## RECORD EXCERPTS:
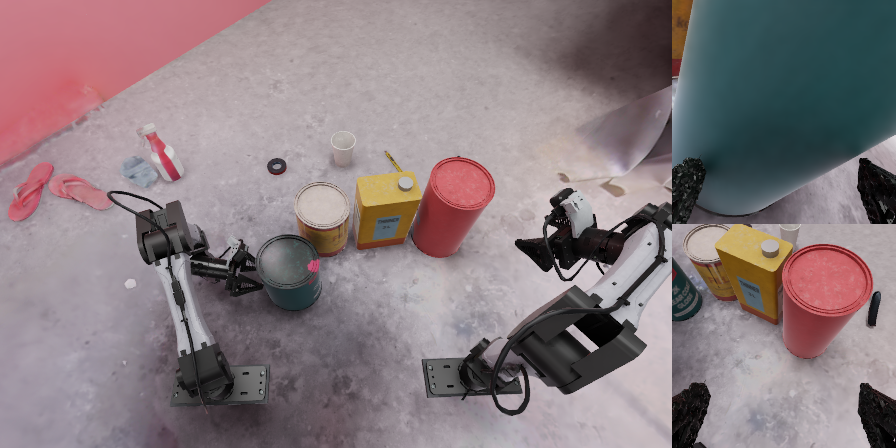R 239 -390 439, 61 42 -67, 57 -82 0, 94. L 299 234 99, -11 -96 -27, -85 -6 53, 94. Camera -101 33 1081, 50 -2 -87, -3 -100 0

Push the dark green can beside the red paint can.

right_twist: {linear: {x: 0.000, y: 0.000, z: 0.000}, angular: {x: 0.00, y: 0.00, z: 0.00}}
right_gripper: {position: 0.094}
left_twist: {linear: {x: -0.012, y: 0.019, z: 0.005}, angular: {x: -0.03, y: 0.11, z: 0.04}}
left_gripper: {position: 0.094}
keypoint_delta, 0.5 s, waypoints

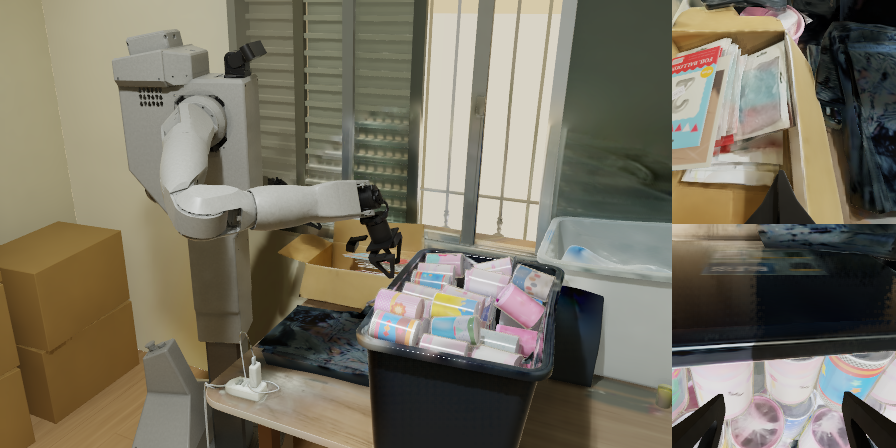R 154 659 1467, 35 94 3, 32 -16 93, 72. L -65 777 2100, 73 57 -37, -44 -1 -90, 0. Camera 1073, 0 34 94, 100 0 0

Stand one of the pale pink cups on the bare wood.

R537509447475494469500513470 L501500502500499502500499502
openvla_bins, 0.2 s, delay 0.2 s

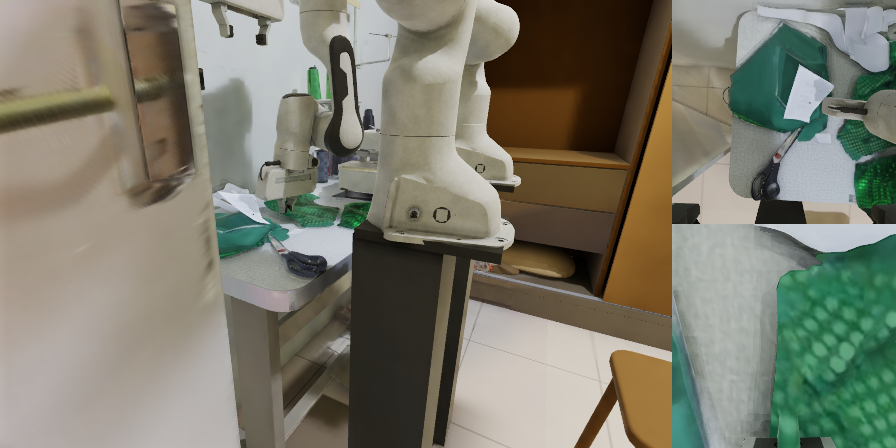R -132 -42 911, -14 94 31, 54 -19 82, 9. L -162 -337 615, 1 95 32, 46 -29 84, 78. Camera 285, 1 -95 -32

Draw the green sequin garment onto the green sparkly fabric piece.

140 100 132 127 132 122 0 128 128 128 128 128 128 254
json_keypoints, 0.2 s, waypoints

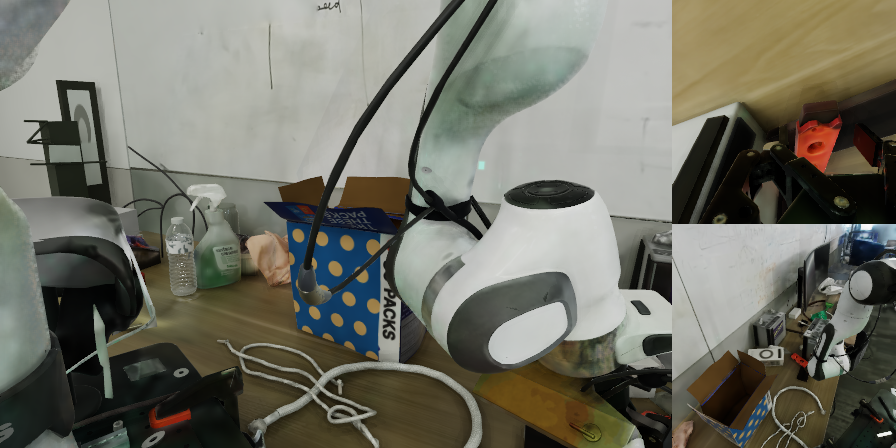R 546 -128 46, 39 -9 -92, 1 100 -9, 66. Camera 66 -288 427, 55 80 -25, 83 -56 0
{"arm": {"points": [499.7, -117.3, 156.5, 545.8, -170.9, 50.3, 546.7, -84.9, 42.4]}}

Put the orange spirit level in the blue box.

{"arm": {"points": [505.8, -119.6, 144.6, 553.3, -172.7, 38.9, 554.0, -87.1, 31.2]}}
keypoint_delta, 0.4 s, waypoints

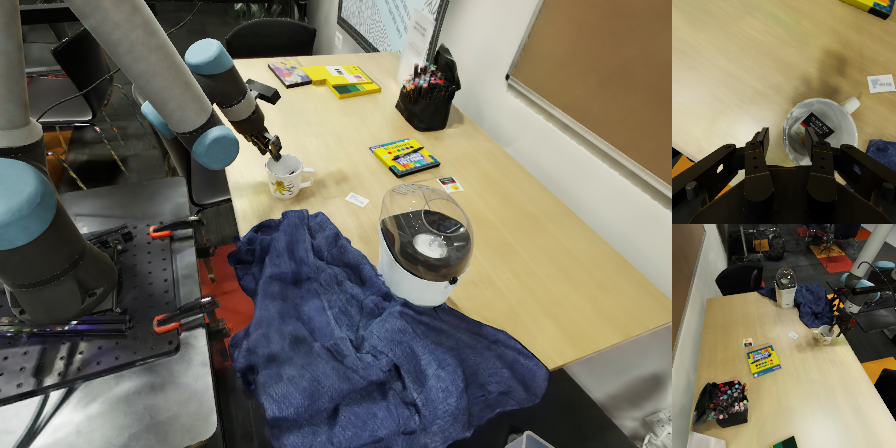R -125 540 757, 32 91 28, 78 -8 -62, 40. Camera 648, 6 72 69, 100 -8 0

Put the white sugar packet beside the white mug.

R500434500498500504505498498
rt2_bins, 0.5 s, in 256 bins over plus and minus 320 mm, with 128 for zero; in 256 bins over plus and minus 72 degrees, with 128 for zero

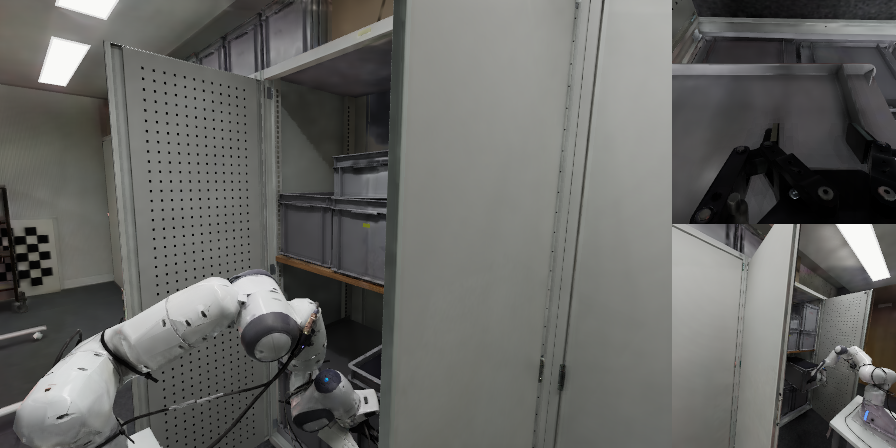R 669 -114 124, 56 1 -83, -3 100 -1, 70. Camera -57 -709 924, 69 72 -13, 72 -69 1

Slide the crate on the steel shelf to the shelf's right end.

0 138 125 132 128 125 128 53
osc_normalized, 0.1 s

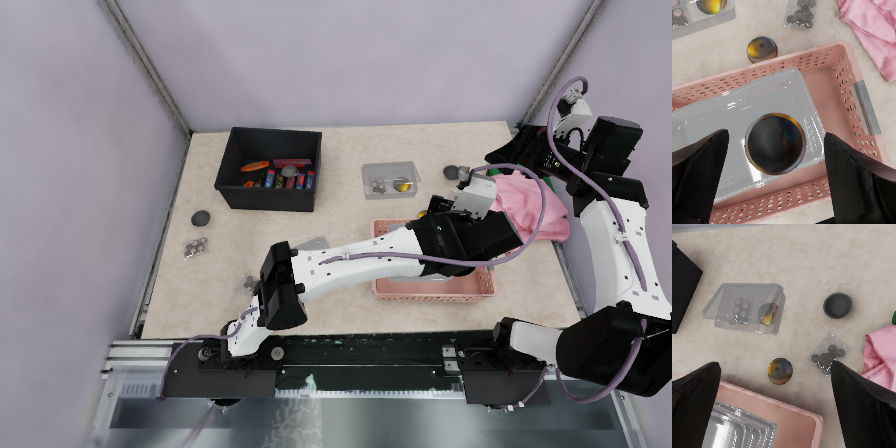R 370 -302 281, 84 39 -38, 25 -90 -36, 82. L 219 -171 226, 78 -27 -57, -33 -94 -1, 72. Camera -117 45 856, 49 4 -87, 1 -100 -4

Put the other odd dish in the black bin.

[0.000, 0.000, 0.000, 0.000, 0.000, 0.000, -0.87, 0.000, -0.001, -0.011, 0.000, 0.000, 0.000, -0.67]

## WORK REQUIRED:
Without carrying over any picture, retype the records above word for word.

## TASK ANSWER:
R 239 -390 439, 61 42 -67, 57 -82 0, 94. L 299 234 99, -11 -96 -27, -85 -6 53, 94. Camera -101 33 1081, 50 -2 -87, -3 -100 0

Push the dark green can beside the red paint can.

right_twist: {linear: {x: 0.000, y: 0.000, z: 0.000}, angular: {x: 0.00, y: 0.00, z: 0.00}}
right_gripper: {position: 0.094}
left_twist: {linear: {x: -0.012, y: 0.019, z: 0.005}, angular: {x: -0.03, y: 0.11, z: 0.04}}
left_gripper: {position: 0.094}
keypoint_delta, 0.5 s, waypoints

R 154 659 1467, 35 94 3, 32 -16 93, 72. L -65 777 2100, 73 57 -37, -44 -1 -90, 0. Camera 1073, 0 34 94, 100 0 0

Stand one of the pale pink cups on the bare wood.

R537509447475494469500513470 L501500502500499502500499502
openvla_bins, 0.2 s, delay 0.2 s

R -132 -42 911, -14 94 31, 54 -19 82, 9. L -162 -337 615, 1 95 32, 46 -29 84, 78. Camera 285, 1 -95 -32

Draw the green sequin garment onto the green sparkly fabric piece.

140 100 132 127 132 122 0 128 128 128 128 128 128 254
json_keypoints, 0.2 s, waypoints

R 546 -128 46, 39 -9 -92, 1 100 -9, 66. Camera 66 -288 427, 55 80 -25, 83 -56 0
{"arm": {"points": [499.7, -117.3, 156.5, 545.8, -170.9, 50.3, 546.7, -84.9, 42.4]}}

Put the orange spirit level in the blue box.

{"arm": {"points": [505.8, -119.6, 144.6, 553.3, -172.7, 38.9, 554.0, -87.1, 31.2]}}
keypoint_delta, 0.4 s, waypoints

R -125 540 757, 32 91 28, 78 -8 -62, 40. Camera 648, 6 72 69, 100 -8 0

Put the white sugar packet beside the white mug.

R500434500498500504505498498
rt2_bins, 0.5 s, in 256 bins over plus and minus 320 mm, with 128 for zero; in 256 bins over plus and minus 72 degrees, with 128 for zero

R 669 -114 124, 56 1 -83, -3 100 -1, 70. Camera -57 -709 924, 69 72 -13, 72 -69 1

Slide the crate on the steel shelf to the shelf's right end.

0 138 125 132 128 125 128 53
osc_normalized, 0.1 s

R 370 -302 281, 84 39 -38, 25 -90 -36, 82. L 219 -171 226, 78 -27 -57, -33 -94 -1, 72. Camera -117 45 856, 49 4 -87, 1 -100 -4

Put the other odd dish in the black bin.

[0.000, 0.000, 0.000, 0.000, 0.000, 0.000, -0.87, 0.000, -0.001, -0.011, 0.000, 0.000, 0.000, -0.67]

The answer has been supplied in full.